For the decade that Brie Ruais has been pressing and prodding clay into sculptural works, each the equivalent of her body weight, her art has asserted an implicit material connection to the earth. Recently, the Brooklyn-based artist has made that connection to land explicit. In a series from 2018–19, Ruais mapped her garden, Borges-style, her clay record of the area at one-to-one scale with the terrain represented. Ruais spread her earthen matter of choice over paving and other earthen matter, imprinting the clay with the pressure of her hands and feet as well as plant material from the site. As has been her method, she then cut the irregularly shaped slab into sections, applied glaze selectively, fired the tiles, and regrouped them on the wall. Ruais’s work has long chronicled the process of its own making; now it also chronicles place.

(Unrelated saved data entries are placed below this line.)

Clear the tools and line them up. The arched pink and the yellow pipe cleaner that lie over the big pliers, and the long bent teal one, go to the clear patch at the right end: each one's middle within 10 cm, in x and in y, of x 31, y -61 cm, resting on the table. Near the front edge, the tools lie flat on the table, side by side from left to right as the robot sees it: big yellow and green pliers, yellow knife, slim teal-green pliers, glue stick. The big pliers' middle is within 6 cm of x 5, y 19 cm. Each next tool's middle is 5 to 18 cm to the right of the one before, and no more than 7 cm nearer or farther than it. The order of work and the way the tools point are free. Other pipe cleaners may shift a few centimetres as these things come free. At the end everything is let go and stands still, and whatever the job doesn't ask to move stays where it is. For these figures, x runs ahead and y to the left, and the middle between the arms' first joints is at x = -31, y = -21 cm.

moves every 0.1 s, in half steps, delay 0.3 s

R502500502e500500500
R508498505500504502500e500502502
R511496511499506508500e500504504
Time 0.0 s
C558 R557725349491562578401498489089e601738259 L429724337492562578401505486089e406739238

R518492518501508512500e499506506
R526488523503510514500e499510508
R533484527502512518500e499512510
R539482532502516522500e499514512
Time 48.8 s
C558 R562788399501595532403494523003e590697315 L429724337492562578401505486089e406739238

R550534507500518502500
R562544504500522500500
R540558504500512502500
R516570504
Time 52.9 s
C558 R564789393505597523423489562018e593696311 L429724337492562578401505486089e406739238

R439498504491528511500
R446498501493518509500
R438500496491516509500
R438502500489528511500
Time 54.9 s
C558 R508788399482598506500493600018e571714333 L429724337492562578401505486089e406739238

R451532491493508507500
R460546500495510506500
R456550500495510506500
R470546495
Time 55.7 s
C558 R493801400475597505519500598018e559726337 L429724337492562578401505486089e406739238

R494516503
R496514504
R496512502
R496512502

The pieces shown at Night Gallery—sculptures, photographs, and an installation (all 2020)—derive from road trips to the Western states. Reviewing a Ruais show in Los Angeles in 2014, I wrote that she made “earthworks on the scale of the individual body.” Her own weight continues to serve as a metric, while her own knuckles, knees, fingers, and toes remain her tools for shaping spirals, C-curves, and centrifugal patterns. But now the scale and scope of the work have expanded with Ruais’s adoption of the Great Basin in Nevada as both source and setting. The shift aligns her ever closer with site-specific, process-oriented, performative precedents of the ’60s and ’70s by artists as diverse as Michelle Stuart, Judy Chicago, Ana Mendieta, and Richard Long.

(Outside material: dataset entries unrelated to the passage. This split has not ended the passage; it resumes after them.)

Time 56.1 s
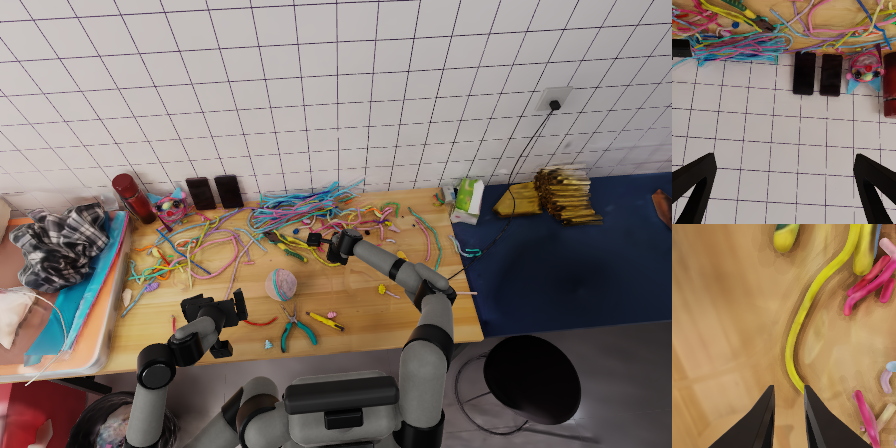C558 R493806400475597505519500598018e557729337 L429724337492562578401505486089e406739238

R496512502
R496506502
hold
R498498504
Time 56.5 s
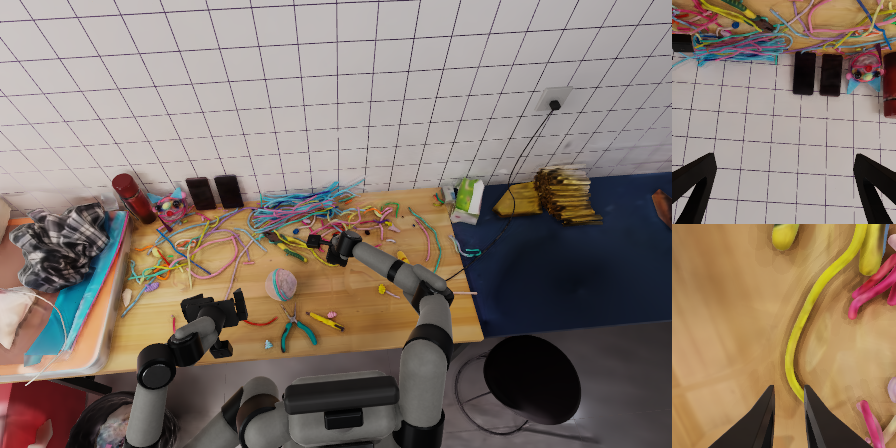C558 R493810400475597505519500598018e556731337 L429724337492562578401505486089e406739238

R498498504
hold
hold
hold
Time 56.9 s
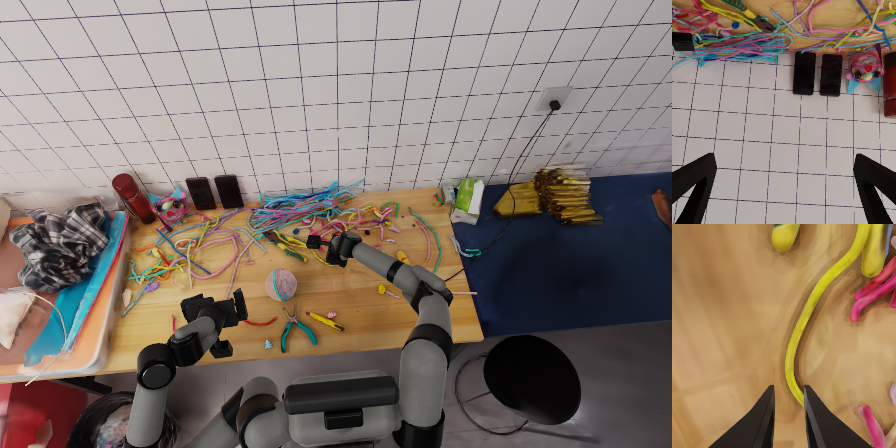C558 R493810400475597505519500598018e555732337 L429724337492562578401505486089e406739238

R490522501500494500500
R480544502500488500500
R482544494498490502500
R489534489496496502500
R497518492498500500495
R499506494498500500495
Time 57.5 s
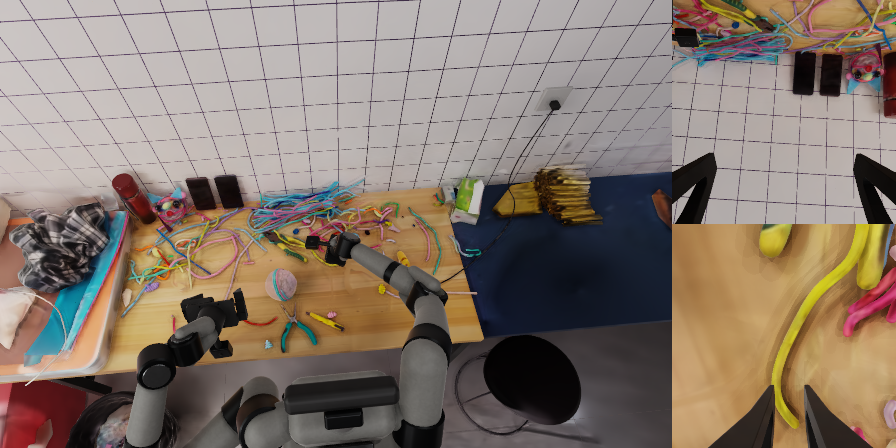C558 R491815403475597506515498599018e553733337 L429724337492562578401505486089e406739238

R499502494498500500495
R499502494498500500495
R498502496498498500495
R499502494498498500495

Four color photographs in the show, shot with a drone-mounted camera, offered aerial views of unfired sculptures Ruais made and left in situ. These ephemeral interventions, primal marks of presence acted upon by weather and time, call attention to geological phenomena as well as to functional purposes assigned to the land. The pictures’ elevated perspective flattens the scenes and reduces Ruais’s rugged gestures to pictographs, resonant with other distilled features nearby, including the lines of animal and vehicular trails. Three Seasons Passed looks down upon a letter X in clay that has devolved into a pale rust tattoo on the desert’s bleached, parched skin. Another image depicts crosshairs that Ruais has drawn in clay in a clearing. Aerial surveillance is cast here as an instrument of dominance and threat, with the land itself as target.

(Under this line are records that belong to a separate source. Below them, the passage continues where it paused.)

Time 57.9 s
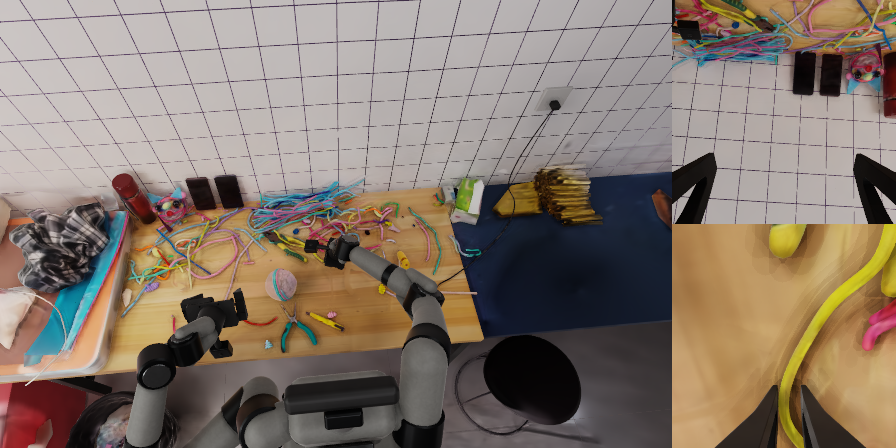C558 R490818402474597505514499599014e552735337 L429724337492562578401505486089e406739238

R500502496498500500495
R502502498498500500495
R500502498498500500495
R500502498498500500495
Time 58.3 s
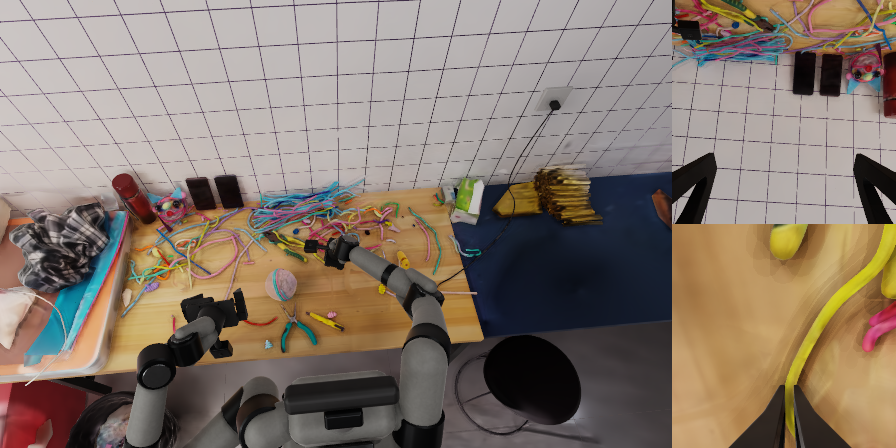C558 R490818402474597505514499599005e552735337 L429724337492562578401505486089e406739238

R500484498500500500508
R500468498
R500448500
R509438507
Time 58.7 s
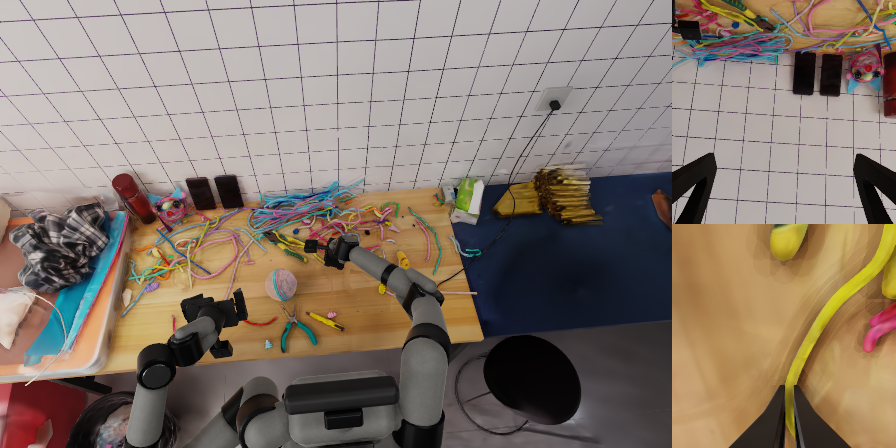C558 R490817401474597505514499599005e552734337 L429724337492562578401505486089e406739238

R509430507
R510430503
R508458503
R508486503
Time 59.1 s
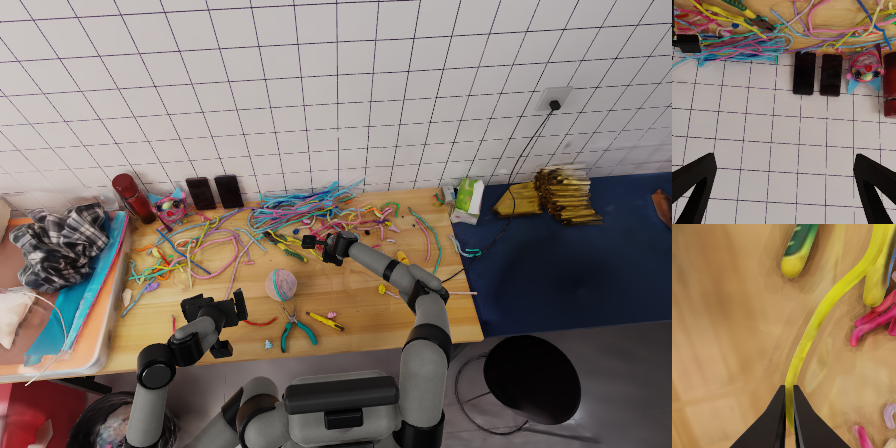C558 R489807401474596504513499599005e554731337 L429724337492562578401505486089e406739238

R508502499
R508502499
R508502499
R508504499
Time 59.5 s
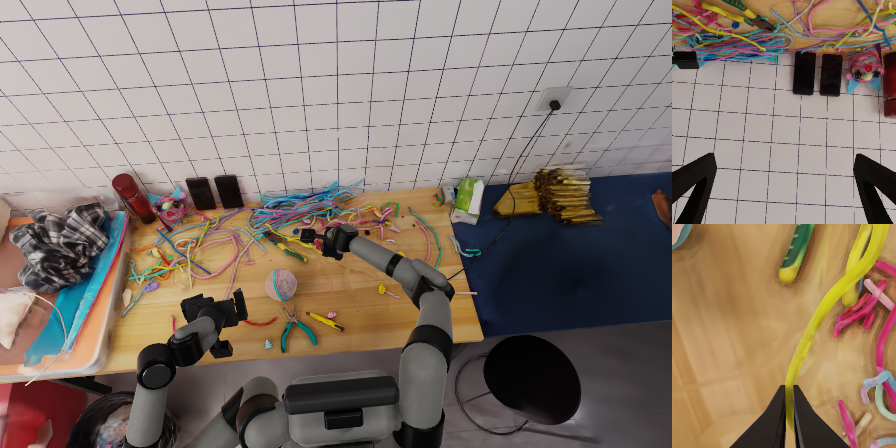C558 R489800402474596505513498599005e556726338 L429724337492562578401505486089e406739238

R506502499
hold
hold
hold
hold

Several of the wall-mounted sculptures in the show incorporate rocks Ruais gathered from the desert, which added emphatic punctuation to the already dynamic swirls and bursts, glazed in painterly swipes of pewter, wine, jade, and milk. An installation constructed in the gallery, a long, low rock wall imposing a border between unfired stoneware starbursts on the ground, one white, one reddish-brown, introduced metaphors of social critique, in its form and title: The things we build, the things we let fall apart, the things we destroy.
Ruais’s work has a palpable, here, now immediacy. Even so, it assumes a kind of conceptualizing distance, a meta-perch over the essentials of time, place, raw matter, motion, the body. Ultimately, what she sculpts are the pulsing energies and directional forces animating it all.